2. Model Monitor Details

You can view the details of each feature of the model by clicking on the model name. These details include the Feature Impact chart, Prediction Distribution and the Predictive Impact versus Drift Importance chart. In this example, the model GLM_8959AF817 is selected.

Figure 8-14 Model selection for details

Model selection for details
The computed results are displayed on a separate pane that slides in. You can select up to 3 analysis periods comparison. You also have the option to hide or show the baseline details. The computed details of the model features are:
  • Feature Impact — The Feature Impact chart computes the impact of each feature in the model for the specified time. The chart also the gives you the option to view the feature impact on a linear scale as well as on a logarithmic scale.
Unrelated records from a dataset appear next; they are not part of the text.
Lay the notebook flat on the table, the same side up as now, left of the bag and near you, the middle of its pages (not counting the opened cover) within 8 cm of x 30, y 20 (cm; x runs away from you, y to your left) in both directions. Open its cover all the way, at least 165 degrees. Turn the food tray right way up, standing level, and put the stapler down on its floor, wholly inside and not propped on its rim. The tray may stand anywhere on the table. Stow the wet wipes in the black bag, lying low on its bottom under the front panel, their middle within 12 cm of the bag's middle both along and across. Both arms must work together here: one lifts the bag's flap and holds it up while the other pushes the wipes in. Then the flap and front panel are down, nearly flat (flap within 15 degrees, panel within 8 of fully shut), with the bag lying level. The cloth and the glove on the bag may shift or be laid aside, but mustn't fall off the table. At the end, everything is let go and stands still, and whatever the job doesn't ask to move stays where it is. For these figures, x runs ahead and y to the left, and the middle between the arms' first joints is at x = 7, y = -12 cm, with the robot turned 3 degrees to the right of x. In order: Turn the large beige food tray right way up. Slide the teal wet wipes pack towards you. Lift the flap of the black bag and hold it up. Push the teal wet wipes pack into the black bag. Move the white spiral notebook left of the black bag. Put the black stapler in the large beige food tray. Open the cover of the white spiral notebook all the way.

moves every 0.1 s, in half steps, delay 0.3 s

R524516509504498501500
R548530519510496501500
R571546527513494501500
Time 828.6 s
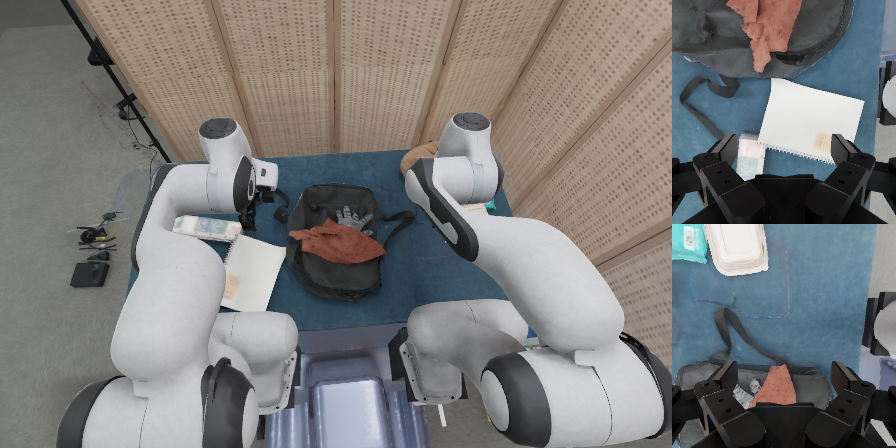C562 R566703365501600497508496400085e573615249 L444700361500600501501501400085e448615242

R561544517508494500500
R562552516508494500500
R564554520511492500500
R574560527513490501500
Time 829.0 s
Hover your mouse over the chart to view the details - Feature Name, Date, and Feature Impact.
    • Click Log Scale to view the feature impact computation on a logarithmic scale.
    • Click line chart to view the feature impact computation in a line graph.
    • Click table to view the feature impact computation in a table.
    • Click Limit the most impactful features to drop down list to select a value.

    Figure 8-15 Viewing Feature Impact on a liner scale

    Viewing the Feature Impact chart

    In this screenshot, the feature GLOBAL_INTENSITY, that is, the global minute-averaged current intensity of the household electric consumption is seen to have the maximum impact on the model GLM_8959AF817 as compared to the other features. Click on Log Scale to view feature impact computation on a logarithmic scale, as shown in the screenshot below. Click X on the top right corner of the pane to exit.

    Figure 8-16 Viewing Feature Impact on a Logarithmic Scale

    View feature impact on a logarithmic scale
  • Prediction Distribution — Scroll down to view the Prediction Distribution. Prediction Distribution is plotted for each analysis period. The Baseline data is displayed, if selected. The bins are plotted along X-axis, and the values are plotted along the Y-axis. Hover your mouse over each histogram to view the computed details. Click X on the top right corner of the pane to exit.

    Figure 8-17 Prediction Distribution

    Prediction Distribution
  • Predictive Impact vs Drift Importance — Scroll further down the pane to view the Prediction Impact versus Drift Importance chart. This chart helps in understanding how the most impactful features drift over time. Drift Feature Importance is plotted along the Y-axis and Prediction Feature Impact is plotted along the X-axis. Click X on the top right corner of the pane to exit.

    Note:

    The Prediction Impact vs Drift Importance chart is computed only if you select the Monitor Data option while creating the model monitor.

    Figure 8-18 Predictive Feature Impact versus Drift Importance

    View Predictive versus Drift Importance

    In this screenshot, you can see that the feature GLOBAL_INTENSITY has the maximum impact on the selected predictive model GLM_8959AF817 as compared to the other features - SUB_METERING_3, GLOBAL_REACTIVE_POWER, VOLTAGE, and SUB-METERING_1.